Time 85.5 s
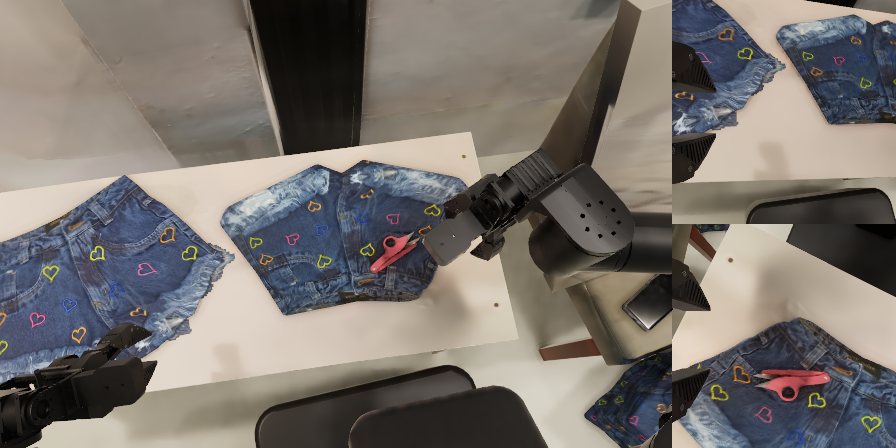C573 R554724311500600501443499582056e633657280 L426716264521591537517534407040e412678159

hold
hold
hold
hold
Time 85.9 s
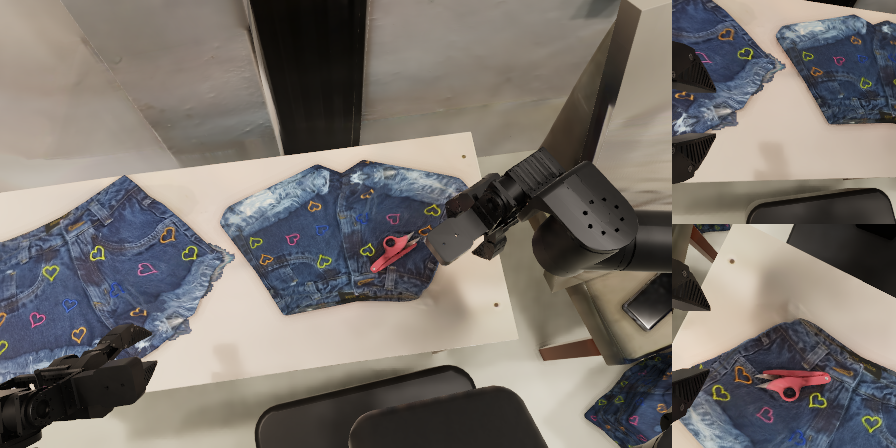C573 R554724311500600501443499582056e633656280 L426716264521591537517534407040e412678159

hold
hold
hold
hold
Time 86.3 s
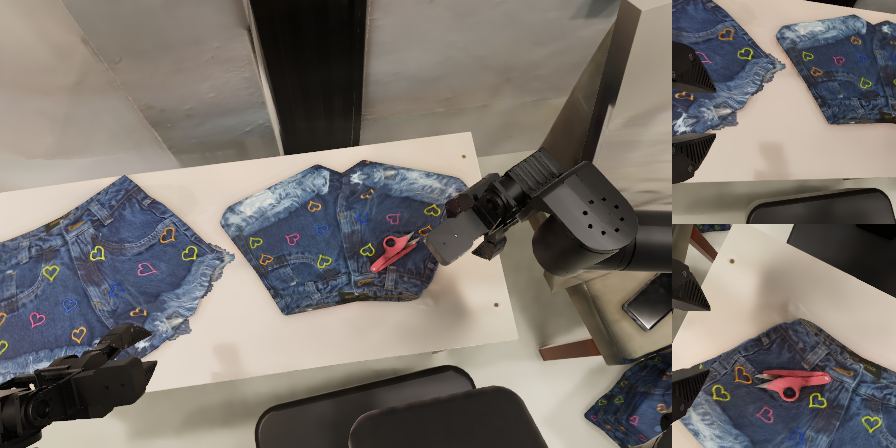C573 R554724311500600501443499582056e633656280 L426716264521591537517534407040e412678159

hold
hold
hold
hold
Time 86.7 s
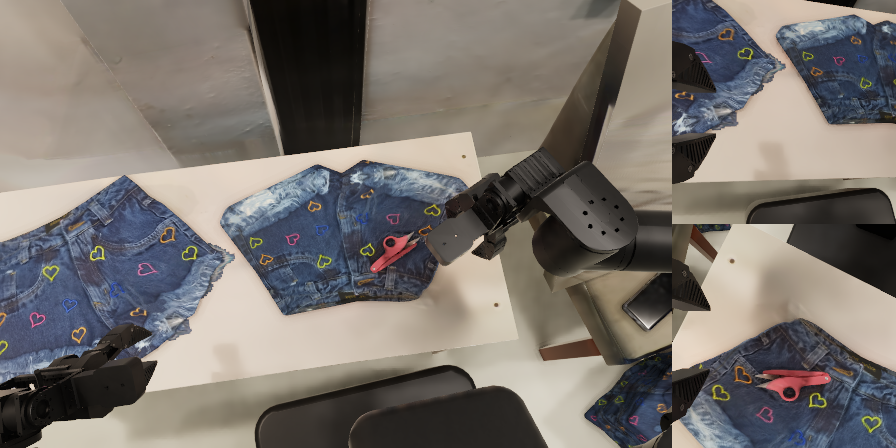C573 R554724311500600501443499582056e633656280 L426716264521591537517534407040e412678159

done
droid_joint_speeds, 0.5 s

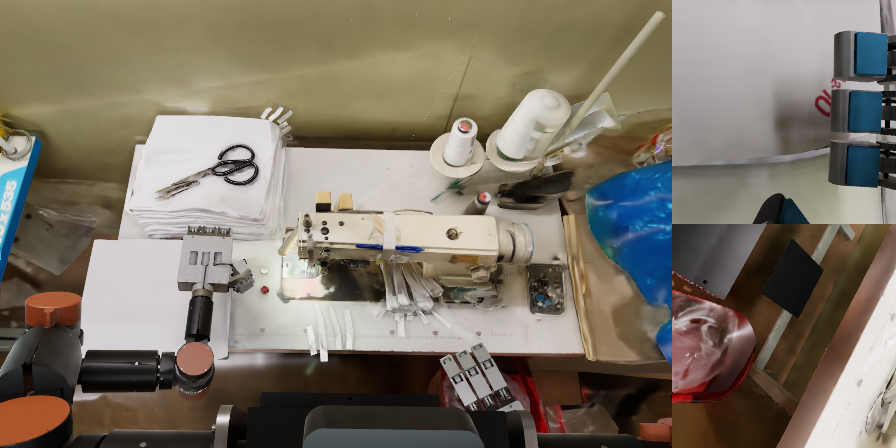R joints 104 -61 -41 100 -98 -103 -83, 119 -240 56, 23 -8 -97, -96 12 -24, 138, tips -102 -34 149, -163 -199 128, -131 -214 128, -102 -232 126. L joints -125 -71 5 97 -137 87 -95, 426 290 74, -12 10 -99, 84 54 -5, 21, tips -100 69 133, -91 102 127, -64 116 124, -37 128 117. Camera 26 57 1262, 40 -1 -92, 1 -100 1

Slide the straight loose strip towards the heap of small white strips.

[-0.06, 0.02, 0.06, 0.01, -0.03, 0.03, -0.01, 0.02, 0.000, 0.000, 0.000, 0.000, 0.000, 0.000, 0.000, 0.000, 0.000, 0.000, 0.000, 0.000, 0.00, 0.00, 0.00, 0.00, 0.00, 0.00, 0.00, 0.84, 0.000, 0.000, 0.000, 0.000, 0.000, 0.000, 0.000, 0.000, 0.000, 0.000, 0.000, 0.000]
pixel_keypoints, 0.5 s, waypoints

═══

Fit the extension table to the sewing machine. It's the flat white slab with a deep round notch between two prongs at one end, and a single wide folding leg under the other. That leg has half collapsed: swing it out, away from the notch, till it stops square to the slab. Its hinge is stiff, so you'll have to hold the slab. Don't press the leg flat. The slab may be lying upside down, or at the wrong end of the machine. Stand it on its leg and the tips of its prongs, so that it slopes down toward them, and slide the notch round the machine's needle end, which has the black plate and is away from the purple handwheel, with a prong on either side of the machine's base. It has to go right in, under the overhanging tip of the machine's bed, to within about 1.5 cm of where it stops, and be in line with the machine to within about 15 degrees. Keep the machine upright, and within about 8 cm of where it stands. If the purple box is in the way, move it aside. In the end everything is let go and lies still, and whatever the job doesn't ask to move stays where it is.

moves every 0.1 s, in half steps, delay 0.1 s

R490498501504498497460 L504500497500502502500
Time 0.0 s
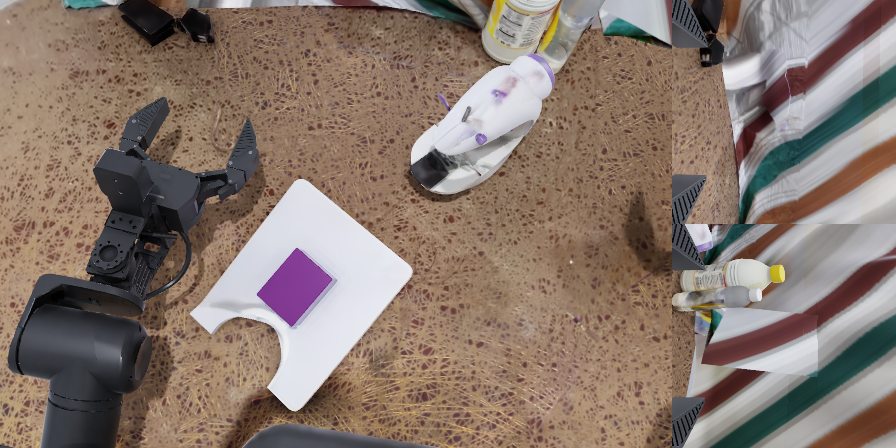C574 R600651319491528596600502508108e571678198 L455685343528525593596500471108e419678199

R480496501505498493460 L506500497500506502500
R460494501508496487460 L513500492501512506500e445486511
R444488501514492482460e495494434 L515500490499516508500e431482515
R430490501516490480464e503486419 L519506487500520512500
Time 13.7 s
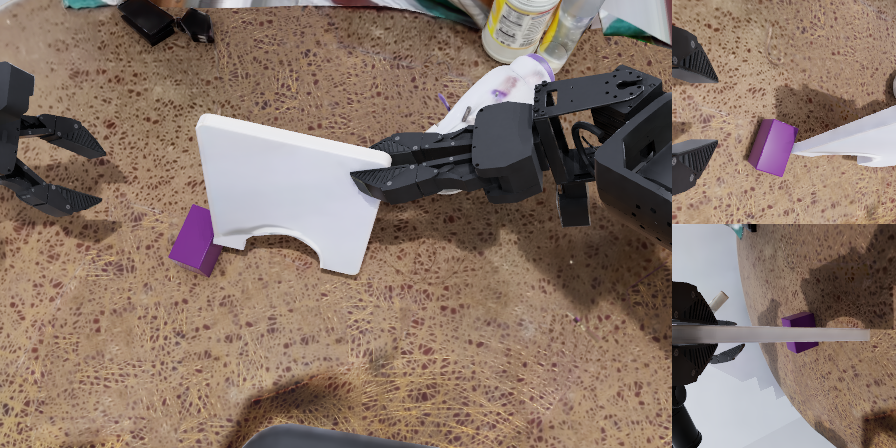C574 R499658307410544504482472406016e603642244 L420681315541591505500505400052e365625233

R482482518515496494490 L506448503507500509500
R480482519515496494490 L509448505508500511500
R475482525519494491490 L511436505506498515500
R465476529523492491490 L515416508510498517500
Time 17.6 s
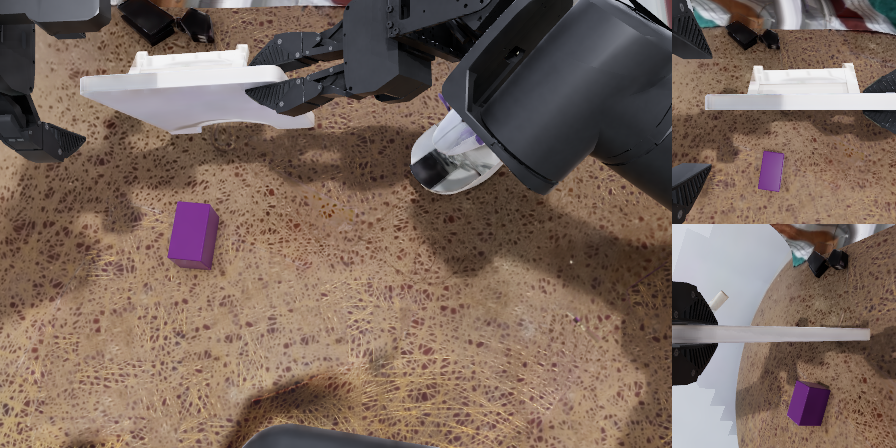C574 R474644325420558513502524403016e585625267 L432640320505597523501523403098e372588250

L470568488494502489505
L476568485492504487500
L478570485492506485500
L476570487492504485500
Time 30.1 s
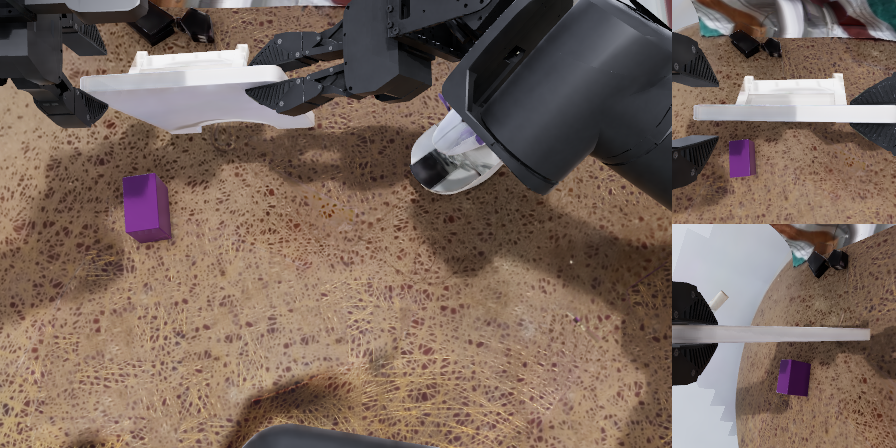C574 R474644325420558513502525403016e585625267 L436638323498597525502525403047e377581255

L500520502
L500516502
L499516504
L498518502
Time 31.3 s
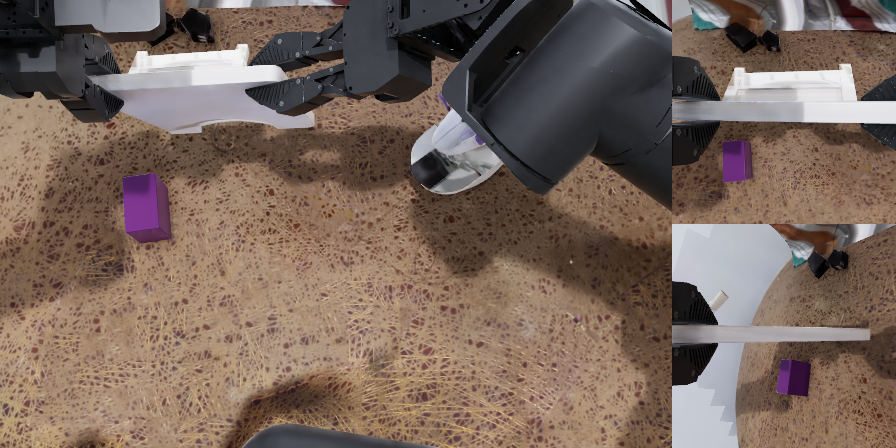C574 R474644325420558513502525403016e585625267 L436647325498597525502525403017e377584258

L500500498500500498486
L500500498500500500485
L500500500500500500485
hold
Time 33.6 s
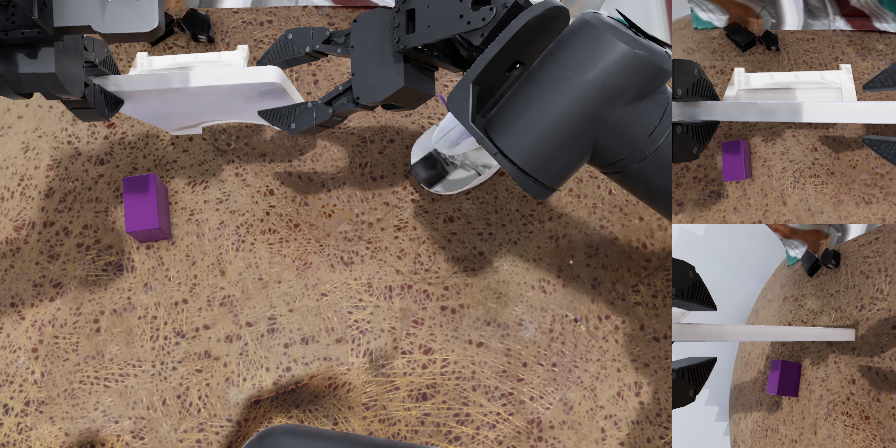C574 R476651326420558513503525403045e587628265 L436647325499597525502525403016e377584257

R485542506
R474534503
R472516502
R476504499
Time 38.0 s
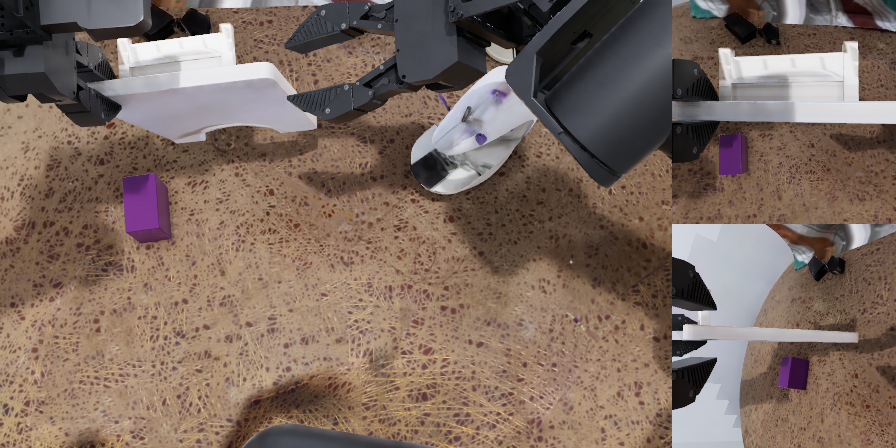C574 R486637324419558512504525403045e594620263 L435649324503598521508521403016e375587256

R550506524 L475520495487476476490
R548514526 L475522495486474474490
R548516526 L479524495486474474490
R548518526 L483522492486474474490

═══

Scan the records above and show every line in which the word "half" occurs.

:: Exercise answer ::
Fit the extension table to the sewing machine. It's the flat white slab with a deep round notch between two prongs at one end, and a single wide folding leg under the other. That leg has half collapsed: swing it out, away from the notch, till it stops square to the slab. Its hinge is stiff, so you'll have to hold the slab. Don't press the leg flat. The slab may be lying upside down, or at the wrong end of the machine. Stand it on its leg and the tips of its prongs, so that it slopes down toward them, and slide the notch round the machine's needle end, which has the black plate and is away from the purple handwheel, with a prong on either side of the machine's base. It has to go right in, under the overhanging tip of the machine's bed, to within about 1.5 cm of where it stops, and be in line with the machine to within about 15 degrees. Keep the machine upright, and within about 8 cm of where it stands. If the purple box is in the way, move it aside. In the end everything is let go and lies still, and whatever the job doesn't ask to move stays where it is.
moves every 0.1 s, in half steps, delay 0.1 s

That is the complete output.